I think a lot of women find that young babies really aren't that interesting company, but it's not something that is spoken about openly, especially before someone has a baby and therefore it is a massive shock after the baby is born.
What saves most women in this position in normal times is the baby activities, babies don't need them, it's company for the parent, but you've had the added difficulty of a pandemic.
As normal life starts to resume I would try to put yourself out there and join as many activities as you can afford to. Give yourself as much chance as possible to find like minded people who you click with. The relief when you find another adult on your wavelength who gets you is massive and so worth the effort of making yourself go.
Another bonus of babies at that age is that you can do what interests you and take them along. I used to take mine to art galleries, the library, cafes and read a book while she napped. These things will start to be possible again soon, what do you enjoy doing for you?
Try to think about how you could get some space, I took up running and I hate running, but being able to hand the baby over and literally run away for 20 minutes really helped and I didn't have to be somewhere at a set time which helped.

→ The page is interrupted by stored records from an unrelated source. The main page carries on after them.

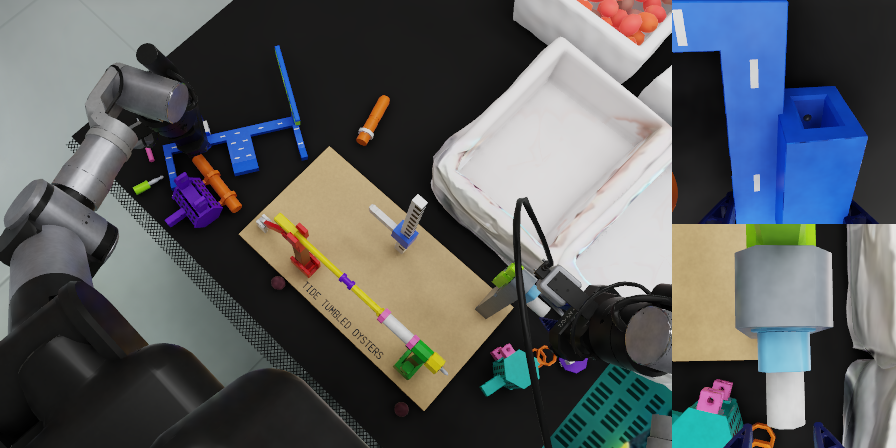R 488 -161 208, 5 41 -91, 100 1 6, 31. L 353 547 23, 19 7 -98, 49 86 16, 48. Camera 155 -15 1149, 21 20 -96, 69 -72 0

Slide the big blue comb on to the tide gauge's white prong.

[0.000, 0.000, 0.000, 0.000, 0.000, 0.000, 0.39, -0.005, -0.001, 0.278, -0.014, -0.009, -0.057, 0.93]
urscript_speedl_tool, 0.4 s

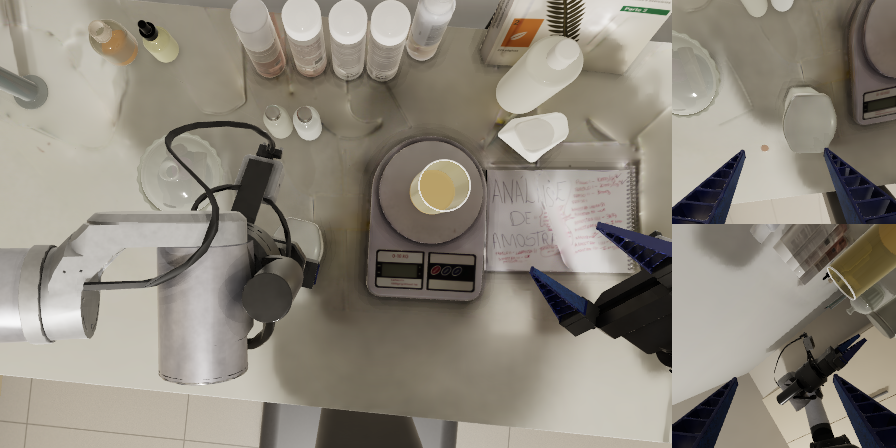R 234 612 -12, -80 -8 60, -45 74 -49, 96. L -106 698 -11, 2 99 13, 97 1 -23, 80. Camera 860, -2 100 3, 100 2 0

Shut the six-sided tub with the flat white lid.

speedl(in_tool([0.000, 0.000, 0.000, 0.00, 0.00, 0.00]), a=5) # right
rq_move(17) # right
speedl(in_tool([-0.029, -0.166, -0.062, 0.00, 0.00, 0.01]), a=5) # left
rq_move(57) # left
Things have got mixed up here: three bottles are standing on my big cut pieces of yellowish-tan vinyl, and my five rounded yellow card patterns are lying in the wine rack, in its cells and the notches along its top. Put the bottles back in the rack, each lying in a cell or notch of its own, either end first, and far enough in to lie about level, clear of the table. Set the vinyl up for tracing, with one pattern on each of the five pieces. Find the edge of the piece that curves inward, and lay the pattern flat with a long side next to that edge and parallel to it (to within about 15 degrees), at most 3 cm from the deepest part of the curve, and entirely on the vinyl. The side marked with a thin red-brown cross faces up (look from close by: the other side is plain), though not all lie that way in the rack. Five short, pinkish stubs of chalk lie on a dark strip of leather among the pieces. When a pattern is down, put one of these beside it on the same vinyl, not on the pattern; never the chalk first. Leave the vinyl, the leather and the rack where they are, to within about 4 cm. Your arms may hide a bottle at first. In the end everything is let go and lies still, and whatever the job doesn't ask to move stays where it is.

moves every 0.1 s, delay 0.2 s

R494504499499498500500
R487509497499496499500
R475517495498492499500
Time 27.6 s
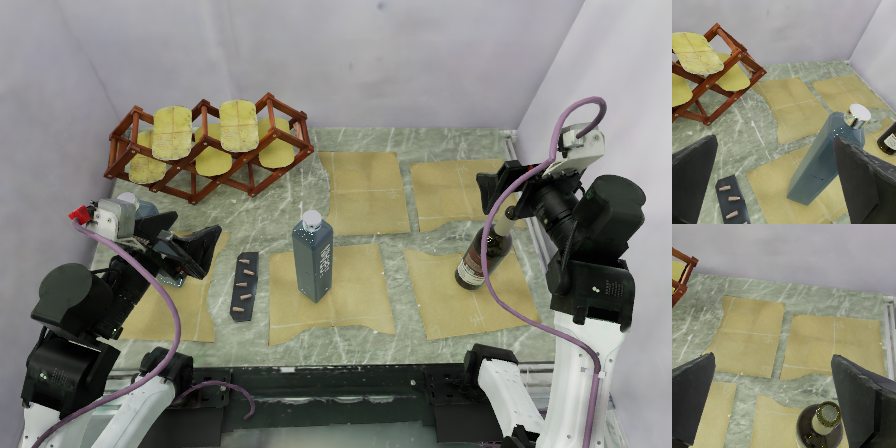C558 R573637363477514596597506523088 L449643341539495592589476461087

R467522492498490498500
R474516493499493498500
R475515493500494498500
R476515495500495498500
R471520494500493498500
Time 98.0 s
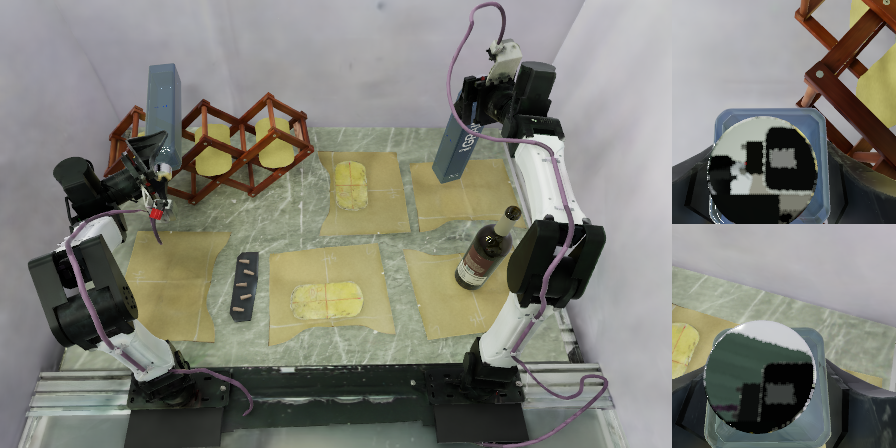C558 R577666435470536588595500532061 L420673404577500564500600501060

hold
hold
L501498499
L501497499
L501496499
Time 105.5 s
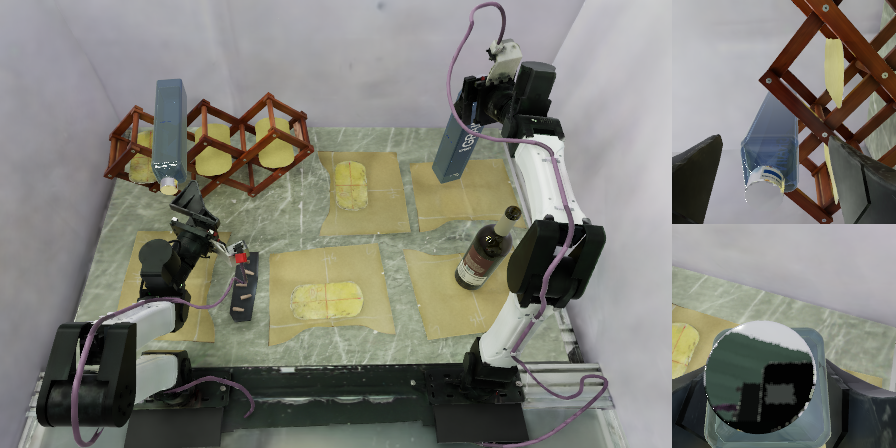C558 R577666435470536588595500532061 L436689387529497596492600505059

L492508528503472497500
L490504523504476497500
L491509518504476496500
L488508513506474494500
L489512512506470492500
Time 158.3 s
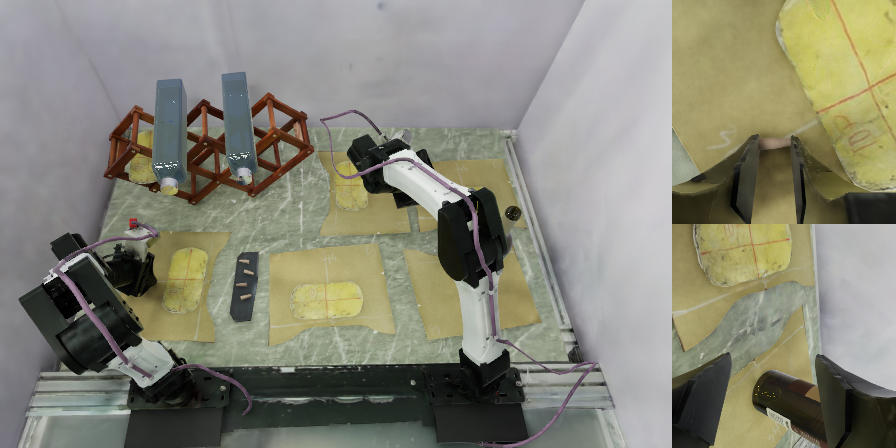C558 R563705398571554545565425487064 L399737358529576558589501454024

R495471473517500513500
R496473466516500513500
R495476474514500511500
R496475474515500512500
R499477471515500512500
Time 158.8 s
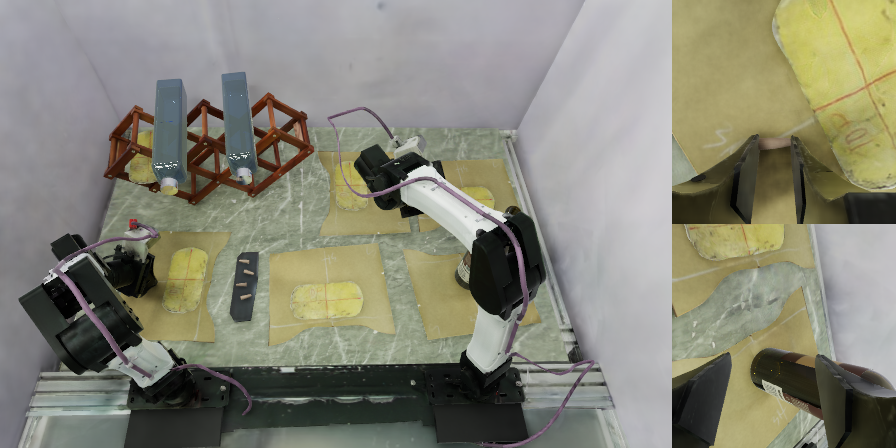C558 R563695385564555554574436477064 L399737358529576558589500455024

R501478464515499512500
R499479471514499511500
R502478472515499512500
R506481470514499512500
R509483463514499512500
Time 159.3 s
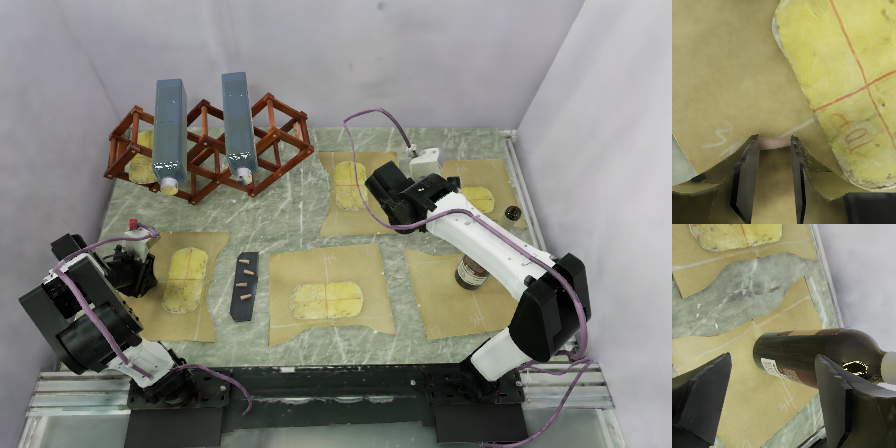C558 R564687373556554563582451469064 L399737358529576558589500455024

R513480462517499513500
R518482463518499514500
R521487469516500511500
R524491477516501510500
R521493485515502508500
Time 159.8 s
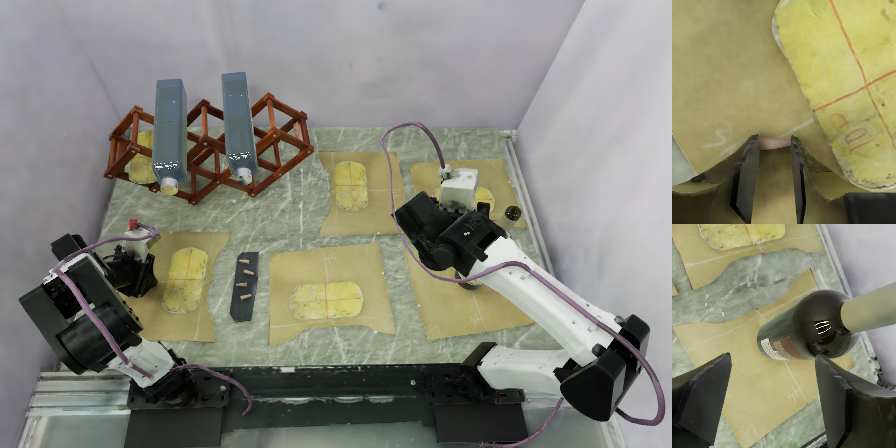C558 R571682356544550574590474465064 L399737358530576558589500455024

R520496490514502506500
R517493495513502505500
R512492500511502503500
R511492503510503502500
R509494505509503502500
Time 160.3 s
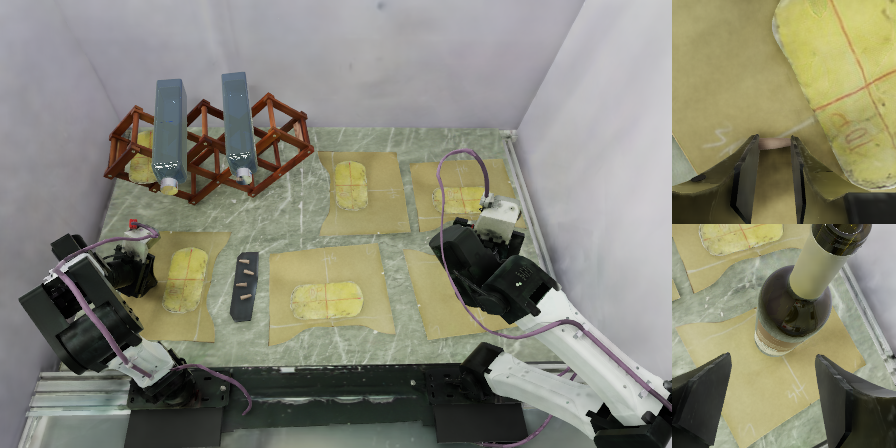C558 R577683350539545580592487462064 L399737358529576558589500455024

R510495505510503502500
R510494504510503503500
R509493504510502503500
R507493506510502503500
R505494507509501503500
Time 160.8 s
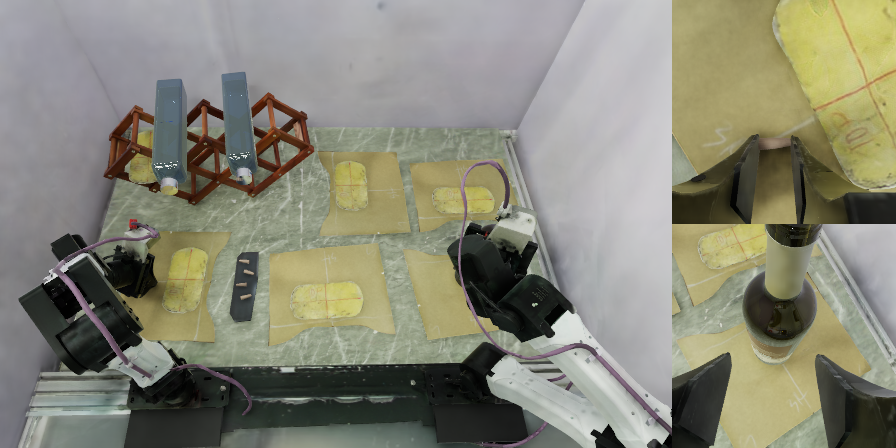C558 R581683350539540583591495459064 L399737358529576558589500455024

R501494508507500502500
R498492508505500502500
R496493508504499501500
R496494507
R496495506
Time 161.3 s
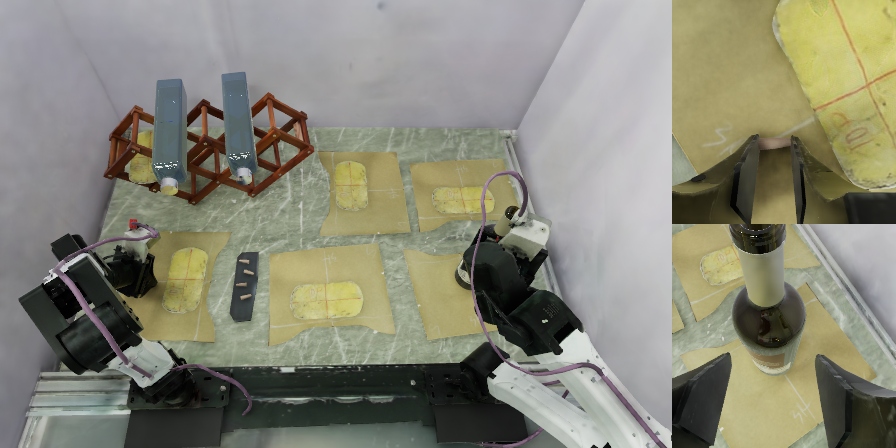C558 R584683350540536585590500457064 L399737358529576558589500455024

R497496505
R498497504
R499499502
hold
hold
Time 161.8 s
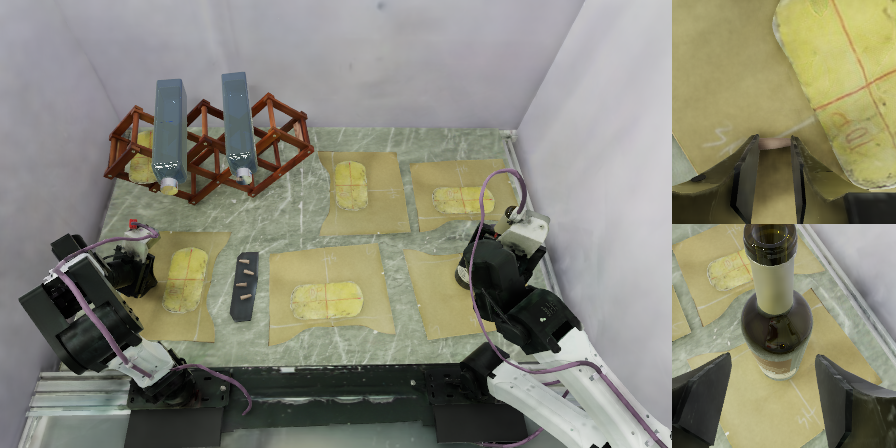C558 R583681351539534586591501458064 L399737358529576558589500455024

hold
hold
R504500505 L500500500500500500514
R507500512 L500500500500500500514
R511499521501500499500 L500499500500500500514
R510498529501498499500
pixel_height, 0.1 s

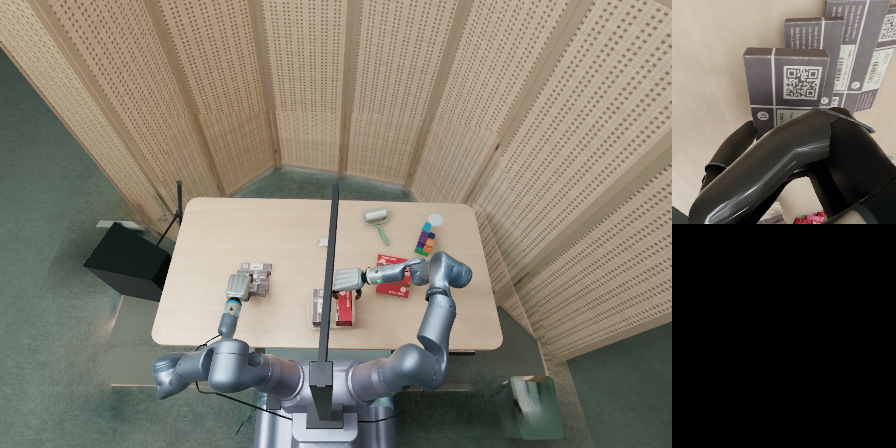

I remember the longing for doing something with just my husband, in fact it started the day she was born when the midwife sent me for a shower with my husband to help me, I was so relieved to get away from the baby and just be with him. I promise you will have these times again, mine are now 4 and 8 and i've been able to go on dates with my husband (pre Covid) and leave them with my husband and go abroad with friends.
As other's have said speaking to your GP is a good place to start, they'll be able to support you. Life will get better and you will be happy again.